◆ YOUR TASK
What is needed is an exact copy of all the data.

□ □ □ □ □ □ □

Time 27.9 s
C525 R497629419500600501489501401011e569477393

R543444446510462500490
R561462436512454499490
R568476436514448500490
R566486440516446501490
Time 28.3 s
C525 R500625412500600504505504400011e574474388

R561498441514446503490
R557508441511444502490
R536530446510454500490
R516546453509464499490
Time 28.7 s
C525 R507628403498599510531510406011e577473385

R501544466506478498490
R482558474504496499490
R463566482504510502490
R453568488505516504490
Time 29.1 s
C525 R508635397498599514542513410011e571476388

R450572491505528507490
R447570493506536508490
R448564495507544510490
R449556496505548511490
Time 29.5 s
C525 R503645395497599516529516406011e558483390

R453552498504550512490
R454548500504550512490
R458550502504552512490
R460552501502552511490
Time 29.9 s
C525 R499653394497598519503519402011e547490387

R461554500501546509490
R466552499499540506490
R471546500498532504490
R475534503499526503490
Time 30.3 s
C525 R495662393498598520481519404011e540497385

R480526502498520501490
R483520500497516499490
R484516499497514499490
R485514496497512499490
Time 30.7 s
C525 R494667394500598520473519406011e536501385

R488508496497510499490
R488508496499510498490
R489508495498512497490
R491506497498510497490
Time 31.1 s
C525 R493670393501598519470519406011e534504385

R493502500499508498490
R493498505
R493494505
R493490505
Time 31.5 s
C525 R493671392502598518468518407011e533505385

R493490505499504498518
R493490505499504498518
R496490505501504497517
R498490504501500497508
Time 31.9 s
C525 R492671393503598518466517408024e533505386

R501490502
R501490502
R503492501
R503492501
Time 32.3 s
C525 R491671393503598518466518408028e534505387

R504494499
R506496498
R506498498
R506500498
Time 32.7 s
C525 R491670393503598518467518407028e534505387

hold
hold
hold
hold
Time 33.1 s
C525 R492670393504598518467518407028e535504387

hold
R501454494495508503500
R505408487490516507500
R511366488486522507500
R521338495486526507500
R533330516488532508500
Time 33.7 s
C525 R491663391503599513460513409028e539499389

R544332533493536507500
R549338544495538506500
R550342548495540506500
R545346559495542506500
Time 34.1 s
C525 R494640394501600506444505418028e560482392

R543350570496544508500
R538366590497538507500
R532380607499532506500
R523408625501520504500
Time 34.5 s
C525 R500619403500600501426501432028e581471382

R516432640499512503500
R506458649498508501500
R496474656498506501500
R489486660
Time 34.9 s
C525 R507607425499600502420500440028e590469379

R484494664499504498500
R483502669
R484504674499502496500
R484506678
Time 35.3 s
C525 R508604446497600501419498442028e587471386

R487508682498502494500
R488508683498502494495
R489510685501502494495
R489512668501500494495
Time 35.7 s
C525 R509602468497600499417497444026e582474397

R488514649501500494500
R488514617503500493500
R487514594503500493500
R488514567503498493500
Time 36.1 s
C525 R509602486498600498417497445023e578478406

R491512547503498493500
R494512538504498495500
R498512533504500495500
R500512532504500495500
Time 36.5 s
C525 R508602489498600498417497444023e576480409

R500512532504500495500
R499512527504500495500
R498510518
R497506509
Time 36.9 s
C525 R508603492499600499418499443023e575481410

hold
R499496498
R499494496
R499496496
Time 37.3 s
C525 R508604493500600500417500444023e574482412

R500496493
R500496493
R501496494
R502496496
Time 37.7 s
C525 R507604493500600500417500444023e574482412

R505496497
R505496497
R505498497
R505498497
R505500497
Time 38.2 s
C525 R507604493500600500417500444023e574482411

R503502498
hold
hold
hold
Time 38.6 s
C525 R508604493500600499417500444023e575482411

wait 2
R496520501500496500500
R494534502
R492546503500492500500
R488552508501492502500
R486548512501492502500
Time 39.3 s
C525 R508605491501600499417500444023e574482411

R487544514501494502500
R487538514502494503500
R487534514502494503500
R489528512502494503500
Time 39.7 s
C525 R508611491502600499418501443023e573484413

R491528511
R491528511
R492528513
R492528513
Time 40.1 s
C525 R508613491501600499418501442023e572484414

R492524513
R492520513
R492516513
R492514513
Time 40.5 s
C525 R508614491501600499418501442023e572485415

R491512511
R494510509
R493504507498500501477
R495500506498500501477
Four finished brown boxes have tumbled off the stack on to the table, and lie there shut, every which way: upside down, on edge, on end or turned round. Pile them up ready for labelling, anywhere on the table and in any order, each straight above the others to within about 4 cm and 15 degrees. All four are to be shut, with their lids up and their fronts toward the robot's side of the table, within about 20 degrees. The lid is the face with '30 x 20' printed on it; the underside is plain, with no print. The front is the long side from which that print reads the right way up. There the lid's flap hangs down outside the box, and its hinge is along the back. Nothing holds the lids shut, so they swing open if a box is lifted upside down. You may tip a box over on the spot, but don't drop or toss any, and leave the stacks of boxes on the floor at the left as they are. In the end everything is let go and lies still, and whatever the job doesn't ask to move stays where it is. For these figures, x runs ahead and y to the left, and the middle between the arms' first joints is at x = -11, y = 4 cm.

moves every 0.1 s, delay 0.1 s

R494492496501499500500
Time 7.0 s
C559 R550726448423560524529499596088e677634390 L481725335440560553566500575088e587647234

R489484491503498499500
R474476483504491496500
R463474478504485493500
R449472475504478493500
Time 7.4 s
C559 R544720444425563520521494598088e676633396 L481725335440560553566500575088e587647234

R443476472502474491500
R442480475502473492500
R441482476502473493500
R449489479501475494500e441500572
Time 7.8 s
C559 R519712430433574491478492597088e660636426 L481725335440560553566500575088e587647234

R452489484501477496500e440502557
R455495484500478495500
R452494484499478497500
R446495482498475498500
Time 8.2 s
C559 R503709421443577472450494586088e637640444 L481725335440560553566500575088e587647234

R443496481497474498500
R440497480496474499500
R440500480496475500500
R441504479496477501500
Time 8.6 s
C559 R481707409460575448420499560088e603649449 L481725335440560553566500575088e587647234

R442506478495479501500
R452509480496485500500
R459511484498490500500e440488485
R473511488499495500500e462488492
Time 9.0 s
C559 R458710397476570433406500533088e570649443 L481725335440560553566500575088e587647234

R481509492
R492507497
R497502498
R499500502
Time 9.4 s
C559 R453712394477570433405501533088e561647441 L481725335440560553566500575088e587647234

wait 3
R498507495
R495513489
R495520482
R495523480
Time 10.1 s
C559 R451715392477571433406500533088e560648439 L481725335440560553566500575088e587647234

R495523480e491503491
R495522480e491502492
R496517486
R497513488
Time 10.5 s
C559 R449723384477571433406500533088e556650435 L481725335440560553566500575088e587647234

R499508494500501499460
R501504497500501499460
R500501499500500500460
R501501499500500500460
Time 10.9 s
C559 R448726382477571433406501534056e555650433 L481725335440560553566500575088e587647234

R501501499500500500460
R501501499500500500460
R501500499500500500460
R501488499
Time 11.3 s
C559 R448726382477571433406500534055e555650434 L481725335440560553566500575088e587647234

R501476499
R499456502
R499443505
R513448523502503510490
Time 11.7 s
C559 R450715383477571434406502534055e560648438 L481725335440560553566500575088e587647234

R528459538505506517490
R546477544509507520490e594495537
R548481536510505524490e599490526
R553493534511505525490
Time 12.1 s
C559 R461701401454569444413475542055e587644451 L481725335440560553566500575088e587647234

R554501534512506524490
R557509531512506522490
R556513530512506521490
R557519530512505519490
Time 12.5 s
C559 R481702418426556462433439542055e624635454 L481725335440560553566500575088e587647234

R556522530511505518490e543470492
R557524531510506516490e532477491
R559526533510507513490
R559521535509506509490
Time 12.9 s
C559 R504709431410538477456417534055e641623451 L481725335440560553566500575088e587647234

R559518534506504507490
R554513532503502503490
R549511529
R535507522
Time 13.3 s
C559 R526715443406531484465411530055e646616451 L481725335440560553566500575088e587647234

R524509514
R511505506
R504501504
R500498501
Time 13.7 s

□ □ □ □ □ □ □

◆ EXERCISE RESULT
Time 27.9 s
C525 R497629419500600501489501401011e569477393

R543444446510462500490
R561462436512454499490
R568476436514448500490
R566486440516446501490
Time 28.3 s
C525 R500625412500600504505504400011e574474388

R561498441514446503490
R557508441511444502490
R536530446510454500490
R516546453509464499490
Time 28.7 s
C525 R507628403498599510531510406011e577473385

R501544466506478498490
R482558474504496499490
R463566482504510502490
R453568488505516504490
Time 29.1 s
C525 R508635397498599514542513410011e571476388

R450572491505528507490
R447570493506536508490
R448564495507544510490
R449556496505548511490
Time 29.5 s
C525 R503645395497599516529516406011e558483390

R453552498504550512490
R454548500504550512490
R458550502504552512490
R460552501502552511490
Time 29.9 s
C525 R499653394497598519503519402011e547490387

R461554500501546509490
R466552499499540506490
R471546500498532504490
R475534503499526503490
Time 30.3 s
C525 R495662393498598520481519404011e540497385

R480526502498520501490
R483520500497516499490
R484516499497514499490
R485514496497512499490
Time 30.7 s
C525 R494667394500598520473519406011e536501385

R488508496497510499490
R488508496499510498490
R489508495498512497490
R491506497498510497490
Time 31.1 s
C525 R493670393501598519470519406011e534504385

R493502500499508498490
R493498505
R493494505
R493490505
Time 31.5 s
C525 R493671392502598518468518407011e533505385

R493490505499504498518
R493490505499504498518
R496490505501504497517
R498490504501500497508
Time 31.9 s
C525 R492671393503598518466517408024e533505386

R501490502
R501490502
R503492501
R503492501
Time 32.3 s
C525 R491671393503598518466518408028e534505387

R504494499
R506496498
R506498498
R506500498
Time 32.7 s
C525 R491670393503598518467518407028e534505387

hold
hold
hold
hold
Time 33.1 s
C525 R492670393504598518467518407028e535504387

hold
R501454494495508503500
R505408487490516507500
R511366488486522507500
R521338495486526507500
R533330516488532508500
Time 33.7 s
C525 R491663391503599513460513409028e539499389

R544332533493536507500
R549338544495538506500
R550342548495540506500
R545346559495542506500
Time 34.1 s
C525 R494640394501600506444505418028e560482392

R543350570496544508500
R538366590497538507500
R532380607499532506500
R523408625501520504500
Time 34.5 s
C525 R500619403500600501426501432028e581471382

R516432640499512503500
R506458649498508501500
R496474656498506501500
R489486660
Time 34.9 s
C525 R507607425499600502420500440028e590469379

R484494664499504498500
R483502669
R484504674499502496500
R484506678
Time 35.3 s
C525 R508604446497600501419498442028e587471386

R487508682498502494500
R488508683498502494495
R489510685501502494495
R489512668501500494495
Time 35.7 s
C525 R509602468497600499417497444026e582474397

R488514649501500494500
R488514617503500493500
R487514594503500493500
R488514567503498493500
Time 36.1 s
C525 R509602486498600498417497445023e578478406

R491512547503498493500
R494512538504498495500
R498512533504500495500
R500512532504500495500
Time 36.5 s
C525 R508602489498600498417497444023e576480409

R500512532504500495500
R499512527504500495500
R498510518
R497506509
Time 36.9 s
C525 R508603492499600499418499443023e575481410

hold
R499496498
R499494496
R499496496
Time 37.3 s
C525 R508604493500600500417500444023e574482412

R500496493
R500496493
R501496494
R502496496
Time 37.7 s
C525 R507604493500600500417500444023e574482412

R505496497
R505496497
R505498497
R505498497
R505500497
Time 38.2 s
C525 R507604493500600500417500444023e574482411

R503502498
hold
hold
hold
Time 38.6 s
C525 R508604493500600499417500444023e575482411

wait 2
R496520501500496500500
R494534502
R492546503500492500500
R488552508501492502500
R486548512501492502500
Time 39.3 s
C525 R508605491501600499417500444023e574482411

R487544514501494502500
R487538514502494503500
R487534514502494503500
R489528512502494503500
Time 39.7 s
C525 R508611491502600499418501443023e573484413

R491528511
R491528511
R492528513
R492528513
Time 40.1 s
C525 R508613491501600499418501442023e572484414

R492524513
R492520513
R492516513
R492514513
Time 40.5 s
C525 R508614491501600499418501442023e572485415

R491512511
R494510509
R493504507498500501477
R495500506498500501477
Four finished brown boxes have tumbled off the stack on to the table, and lie there shut, every which way: upside down, on edge, on end or turned round. Pile them up ready for labelling, anywhere on the table and in any order, each straight above the others to within about 4 cm and 15 degrees. All four are to be shut, with their lids up and their fronts toward the robot's side of the table, within about 20 degrees. The lid is the face with '30 x 20' printed on it; the underside is plain, with no print. The front is the long side from which that print reads the right way up. There the lid's flap hangs down outside the box, and its hinge is along the back. Nothing holds the lids shut, so they swing open if a box is lifted upside down. You may tip a box over on the spot, but don't drop or toss any, and leave the stacks of boxes on the floor at the left as they are. In the end everything is let go and lies still, and whatever the job doesn't ask to move stays where it is. For these figures, x runs ahead and y to the left, and the middle between the arms' first joints is at x = -11, y = 4 cm.

moves every 0.1 s, delay 0.1 s

R494492496501499500500
Time 7.0 s
C559 R550726448423560524529499596088e677634390 L481725335440560553566500575088e587647234

R489484491503498499500
R474476483504491496500
R463474478504485493500
R449472475504478493500
Time 7.4 s
C559 R544720444425563520521494598088e676633396 L481725335440560553566500575088e587647234

R443476472502474491500
R442480475502473492500
R441482476502473493500
R449489479501475494500e441500572
Time 7.8 s
C559 R519712430433574491478492597088e660636426 L481725335440560553566500575088e587647234

R452489484501477496500e440502557
R455495484500478495500
R452494484499478497500
R446495482498475498500
Time 8.2 s
C559 R503709421443577472450494586088e637640444 L481725335440560553566500575088e587647234

R443496481497474498500
R440497480496474499500
R440500480496475500500
R441504479496477501500
Time 8.6 s
C559 R481707409460575448420499560088e603649449 L481725335440560553566500575088e587647234

R442506478495479501500
R452509480496485500500
R459511484498490500500e440488485
R473511488499495500500e462488492
Time 9.0 s
C559 R458710397476570433406500533088e570649443 L481725335440560553566500575088e587647234

R481509492
R492507497
R497502498
R499500502
Time 9.4 s
C559 R453712394477570433405501533088e561647441 L481725335440560553566500575088e587647234

wait 3
R498507495
R495513489
R495520482
R495523480
Time 10.1 s
C559 R451715392477571433406500533088e560648439 L481725335440560553566500575088e587647234

R495523480e491503491
R495522480e491502492
R496517486
R497513488
Time 10.5 s
C559 R449723384477571433406500533088e556650435 L481725335440560553566500575088e587647234

R499508494500501499460
R501504497500501499460
R500501499500500500460
R501501499500500500460
Time 10.9 s
C559 R448726382477571433406501534056e555650433 L481725335440560553566500575088e587647234

R501501499500500500460
R501501499500500500460
R501500499500500500460
R501488499
Time 11.3 s
C559 R448726382477571433406500534055e555650434 L481725335440560553566500575088e587647234

R501476499
R499456502
R499443505
R513448523502503510490
Time 11.7 s
C559 R450715383477571434406502534055e560648438 L481725335440560553566500575088e587647234

R528459538505506517490
R546477544509507520490e594495537
R548481536510505524490e599490526
R553493534511505525490
Time 12.1 s
C559 R461701401454569444413475542055e587644451 L481725335440560553566500575088e587647234

R554501534512506524490
R557509531512506522490
R556513530512506521490
R557519530512505519490
Time 12.5 s
C559 R481702418426556462433439542055e624635454 L481725335440560553566500575088e587647234

R556522530511505518490e543470492
R557524531510506516490e532477491
R559526533510507513490
R559521535509506509490
Time 12.9 s
C559 R504709431410538477456417534055e641623451 L481725335440560553566500575088e587647234

R559518534506504507490
R554513532503502503490
R549511529
R535507522
Time 13.3 s
C559 R526715443406531484465411530055e646616451 L481725335440560553566500575088e587647234

R524509514
R511505506
R504501504
R500498501
Time 13.7 s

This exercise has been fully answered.